De acordo com o levantamento, considera-se leitor quem leu, inteiro ou em partes, pelo menos um livro nos últimos três meses. Ainda assim, apenas 27% dos entrevistados afirmaram ter concluído uma obra por completo nesse período. A média nacional de leitura também caiu: foram 2,04 livros lidos por inteiro, contra 2,6 na edição anterior da pesquisa, em 2019.
Para Carlota Boto, professora de Filosofia da Educação e diretora da Faculdade de Educação da USP, essa mudança reflete a dinâmica da vida atual. “Somos uma sociedade multifacetada. Assistimos à televisão, lemos um texto e checamos o celular ao mesmo tempo. Isso dispersa a concentração”, analisa. Segundo ela, o uso intenso das redes sociais, que estimulam a liberação rápida de dopamina, torna o hábito da leitura menos atrativo em comparação.

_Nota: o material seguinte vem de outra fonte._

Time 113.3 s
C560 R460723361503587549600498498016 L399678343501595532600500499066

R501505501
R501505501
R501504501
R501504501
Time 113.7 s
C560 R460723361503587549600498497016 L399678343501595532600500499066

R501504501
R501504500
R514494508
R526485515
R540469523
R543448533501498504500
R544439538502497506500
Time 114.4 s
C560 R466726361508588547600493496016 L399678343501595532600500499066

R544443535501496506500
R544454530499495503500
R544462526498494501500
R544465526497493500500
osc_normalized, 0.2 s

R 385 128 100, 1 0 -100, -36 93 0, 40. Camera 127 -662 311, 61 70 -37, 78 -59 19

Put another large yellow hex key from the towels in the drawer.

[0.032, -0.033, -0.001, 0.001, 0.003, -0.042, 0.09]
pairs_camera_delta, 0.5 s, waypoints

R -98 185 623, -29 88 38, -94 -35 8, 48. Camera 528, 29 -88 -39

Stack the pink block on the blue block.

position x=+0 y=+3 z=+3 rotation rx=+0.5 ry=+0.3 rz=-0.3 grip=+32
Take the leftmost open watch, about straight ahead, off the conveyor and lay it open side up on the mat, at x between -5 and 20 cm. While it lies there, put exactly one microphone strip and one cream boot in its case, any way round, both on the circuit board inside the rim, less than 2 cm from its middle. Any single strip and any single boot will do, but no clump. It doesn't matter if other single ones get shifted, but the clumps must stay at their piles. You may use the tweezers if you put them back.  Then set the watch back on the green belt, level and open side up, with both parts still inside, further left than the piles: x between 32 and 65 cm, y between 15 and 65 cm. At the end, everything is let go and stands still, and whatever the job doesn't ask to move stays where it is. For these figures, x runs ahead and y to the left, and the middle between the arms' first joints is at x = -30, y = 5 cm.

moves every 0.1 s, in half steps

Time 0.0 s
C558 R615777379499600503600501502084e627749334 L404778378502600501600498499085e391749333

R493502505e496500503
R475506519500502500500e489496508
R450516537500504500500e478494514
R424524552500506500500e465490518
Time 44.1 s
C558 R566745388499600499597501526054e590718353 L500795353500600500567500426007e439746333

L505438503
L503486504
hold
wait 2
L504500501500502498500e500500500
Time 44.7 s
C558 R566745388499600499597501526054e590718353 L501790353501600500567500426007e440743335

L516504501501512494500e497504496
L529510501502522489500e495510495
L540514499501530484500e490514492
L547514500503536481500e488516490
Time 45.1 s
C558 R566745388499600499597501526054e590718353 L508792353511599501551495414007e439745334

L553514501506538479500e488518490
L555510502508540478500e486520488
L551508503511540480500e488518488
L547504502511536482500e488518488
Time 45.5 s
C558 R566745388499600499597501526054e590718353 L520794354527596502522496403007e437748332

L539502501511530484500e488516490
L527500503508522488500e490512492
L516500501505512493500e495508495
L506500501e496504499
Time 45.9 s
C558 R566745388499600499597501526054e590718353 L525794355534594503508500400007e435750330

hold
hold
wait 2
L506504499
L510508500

Apesar do cenário preocupante, Carlota reforça a importância da leitura para a formação cultural e intelectual dos indivíduos. “Toda a nossa cultura da modernidade passa pelo acesso às letras. A leitura é um exercício fundamental para acessar esse legado cultural”, afirma.
Leitores se formam desde cedo
O incentivo à leitura precisa começar na infância — e o exemplo familiar é determinante nesse processo. Dos entrevistados na pesquisa, 17% disseram ter sido influenciados por familiares: 9% pela mãe ou responsável do sexo feminino, 4% por outros parentes e 4% pelo pai ou figura masculina. “É muito rica a prática de pais que leem para crianças que ainda não são alfabetizadas. Quando passam a ler juntos, a leitura se transforma em encantamento”, comenta Carlota.
A escola também tem papel fundamental nesse estímulo. No entanto, segundo levantamento da Atricon (Associação dos Membros de Contas do Brasil), três em cada dez escolas públicas brasileiras têm bibliotecas, o que afeta diretamente o acesso à literatura. “Cabe ao professor criar esse hábito com os alunos, por meio da leitura em voz alta, da leitura compartilhada”, ressalta a educadora.
Entre adolescentes, a leitura costuma ser motivada pelas exigências escolares ou dos vestibulares. Já no caso de adultos e idosos, as escolhas são mais pessoais, com preferência por gêneros como romance, suspense e clássicos. Mas manter o hábito exige esforço. “Se o adolescente é cobrado pela leitura, o adulto não é. E quanto mais distante da prática, mais difícil será retomar”, diz Carlota.
Como voltar a ler?
Para quem deseja retomar ou começar a prática da leitura, a professora recomenda: “Vá até uma livraria, invista na compra de um livro que seja do seu interesse. Um livro pode ser difícil de engatar nas primeiras 20 páginas, mas quando interessa ao leitor, ele flui com facilidade”.
Num país onde a leitura perde espaço para o imediatismo digital, encontrar tempo e motivação para abrir um livro pode parecer um desafio. Mas, como afirma Carlota Boto, o esforço é recompensado: “A leitura nos dá acesso ao mundo da imaginação, ao pensamento crítico e à construção de um olhar mais atento sobre a realidade”.